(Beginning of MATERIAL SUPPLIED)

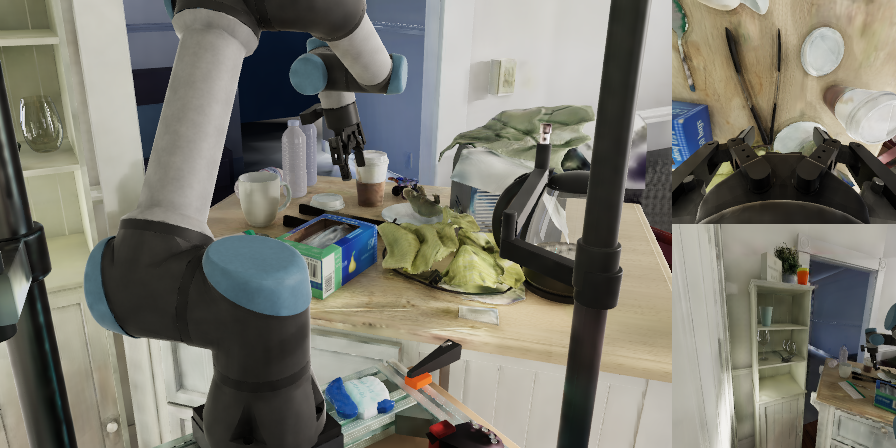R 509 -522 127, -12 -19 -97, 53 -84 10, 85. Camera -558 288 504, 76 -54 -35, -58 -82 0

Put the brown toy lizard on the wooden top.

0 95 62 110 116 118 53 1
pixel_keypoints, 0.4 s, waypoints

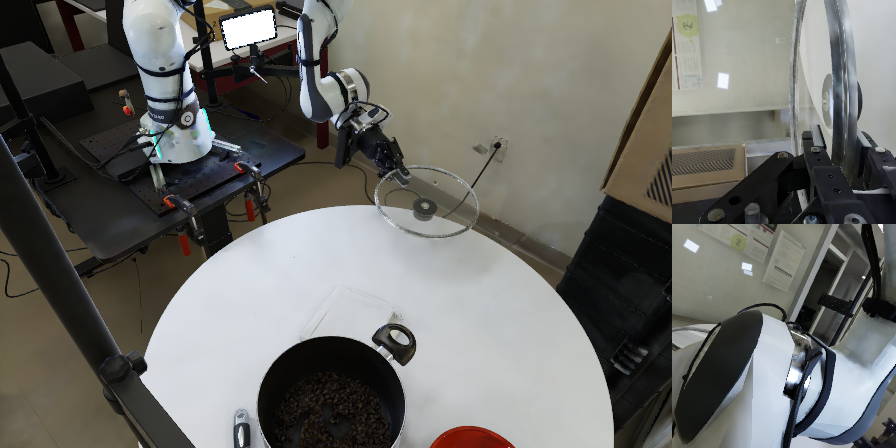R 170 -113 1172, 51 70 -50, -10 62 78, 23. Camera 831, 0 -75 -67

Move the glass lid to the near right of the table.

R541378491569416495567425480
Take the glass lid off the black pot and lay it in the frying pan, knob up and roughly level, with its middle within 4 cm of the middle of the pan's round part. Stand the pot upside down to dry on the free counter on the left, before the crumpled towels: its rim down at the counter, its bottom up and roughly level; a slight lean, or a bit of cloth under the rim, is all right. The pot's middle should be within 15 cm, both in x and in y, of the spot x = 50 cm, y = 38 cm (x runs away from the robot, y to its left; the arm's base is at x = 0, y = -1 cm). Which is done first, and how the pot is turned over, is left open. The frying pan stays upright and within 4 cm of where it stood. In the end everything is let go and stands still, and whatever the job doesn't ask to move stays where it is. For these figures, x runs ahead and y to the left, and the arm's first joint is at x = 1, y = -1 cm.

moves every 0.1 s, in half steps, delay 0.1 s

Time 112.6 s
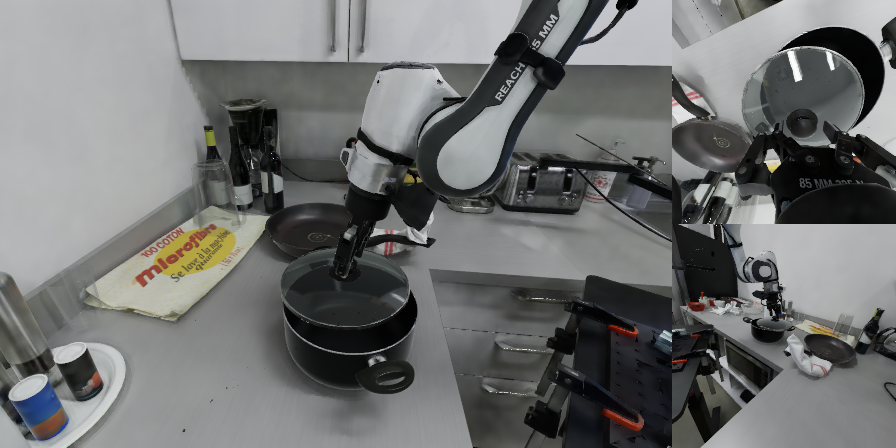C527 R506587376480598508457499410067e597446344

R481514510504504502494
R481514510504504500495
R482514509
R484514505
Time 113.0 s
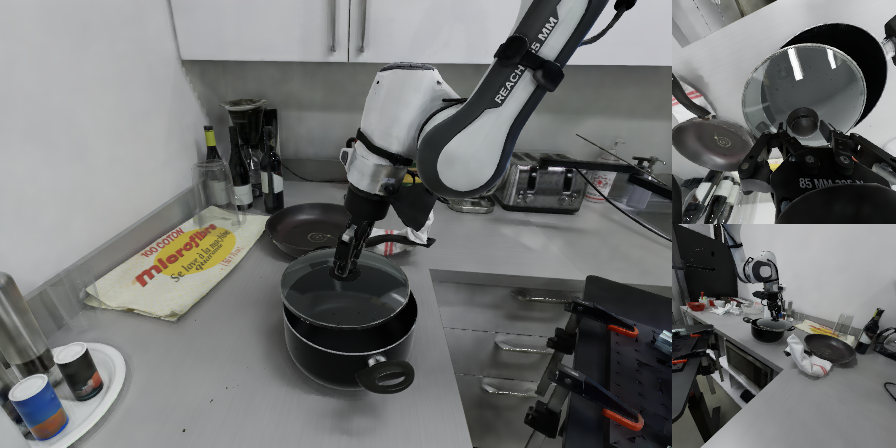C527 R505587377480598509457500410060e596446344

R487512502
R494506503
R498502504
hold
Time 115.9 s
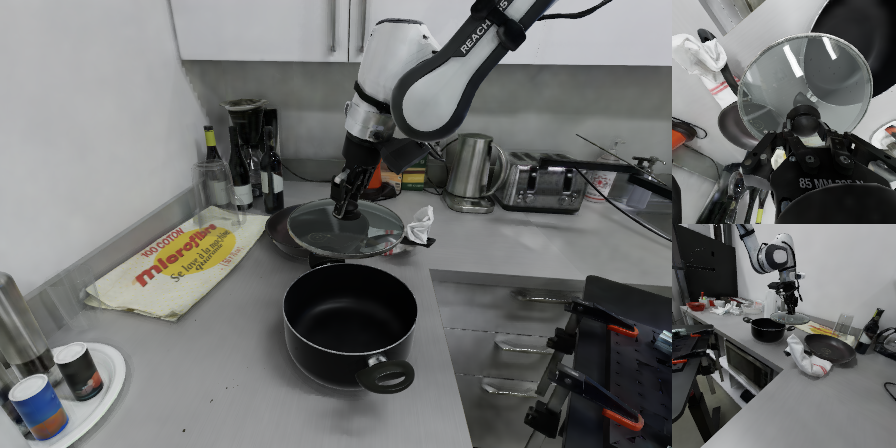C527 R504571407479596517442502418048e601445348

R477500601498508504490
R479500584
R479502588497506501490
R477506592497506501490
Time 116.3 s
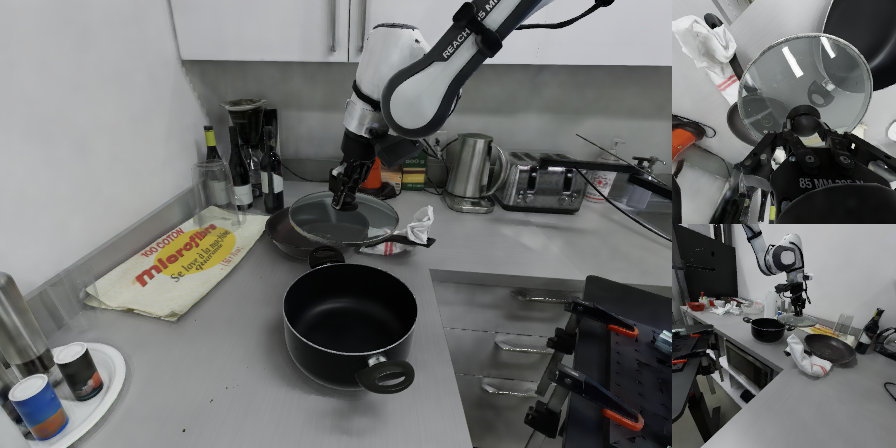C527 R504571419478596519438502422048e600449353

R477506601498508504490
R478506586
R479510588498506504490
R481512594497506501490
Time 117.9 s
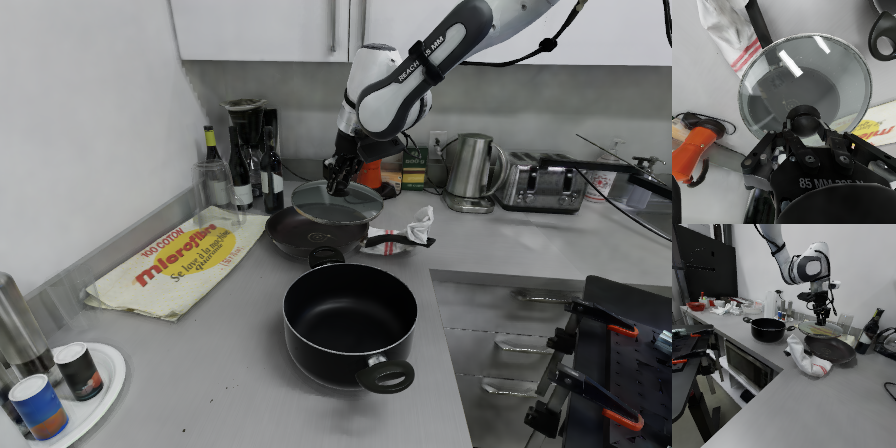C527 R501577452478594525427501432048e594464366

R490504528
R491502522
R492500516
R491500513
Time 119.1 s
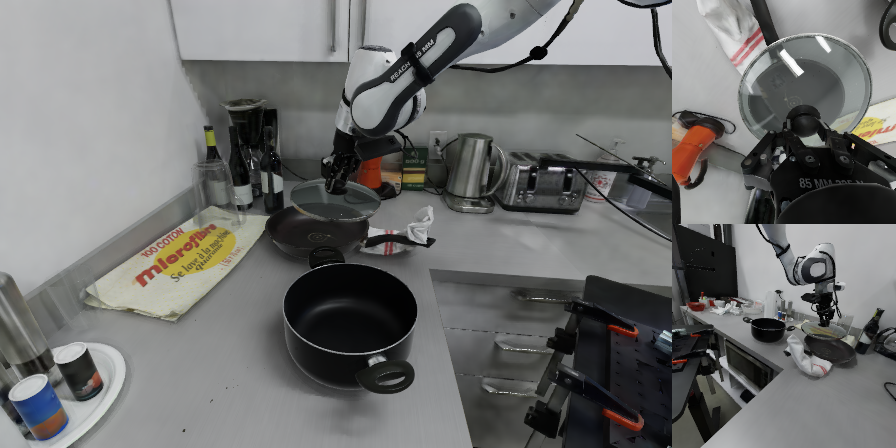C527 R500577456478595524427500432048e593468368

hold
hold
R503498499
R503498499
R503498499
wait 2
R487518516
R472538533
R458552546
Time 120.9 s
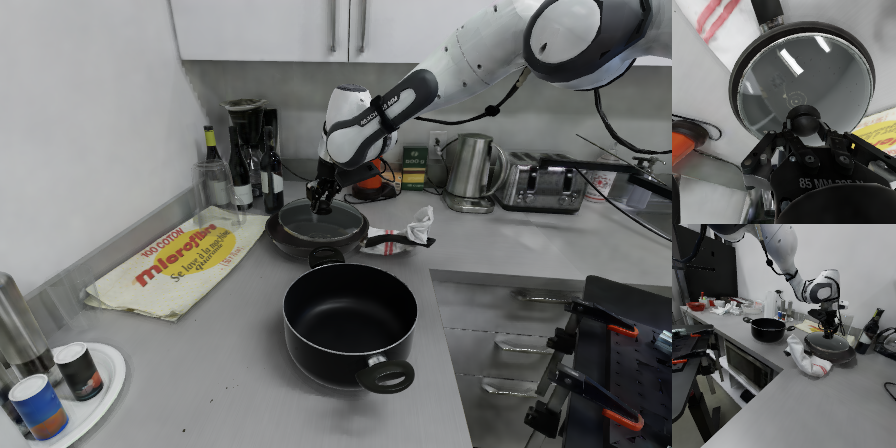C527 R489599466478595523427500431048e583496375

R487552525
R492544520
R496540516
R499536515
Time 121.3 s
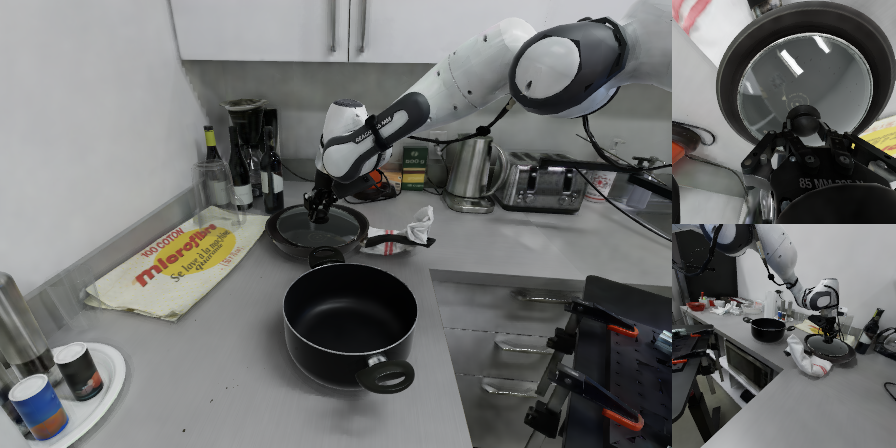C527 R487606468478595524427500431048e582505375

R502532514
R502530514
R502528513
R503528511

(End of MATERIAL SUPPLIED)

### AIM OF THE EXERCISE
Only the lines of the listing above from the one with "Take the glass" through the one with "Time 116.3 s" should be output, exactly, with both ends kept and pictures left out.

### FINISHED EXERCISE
Take the glass lid off the black pot and lay it in the frying pan, knob up and roughly level, with its middle within 4 cm of the middle of the pan's round part. Stand the pot upside down to dry on the free counter on the left, before the crumpled towels: its rim down at the counter, its bottom up and roughly level; a slight lean, or a bit of cloth under the rim, is all right. The pot's middle should be within 15 cm, both in x and in y, of the spot x = 50 cm, y = 38 cm (x runs away from the robot, y to its left; the arm's base is at x = 0, y = -1 cm). Which is done first, and how the pot is turned over, is left open. The frying pan stays upright and within 4 cm of where it stood. In the end everything is let go and stands still, and whatever the job doesn't ask to move stays where it is. For these figures, x runs ahead and y to the left, and the arm's first joint is at x = 1, y = -1 cm.

moves every 0.1 s, in half steps, delay 0.1 s

Time 112.6 s
C527 R506587376480598508457499410067e597446344

R481514510504504502494
R481514510504504500495
R482514509
R484514505
Time 113.0 s
C527 R505587377480598509457500410060e596446344

R487512502
R494506503
R498502504
hold
Time 115.9 s
C527 R504571407479596517442502418048e601445348

R477500601498508504490
R479500584
R479502588497506501490
R477506592497506501490
Time 116.3 s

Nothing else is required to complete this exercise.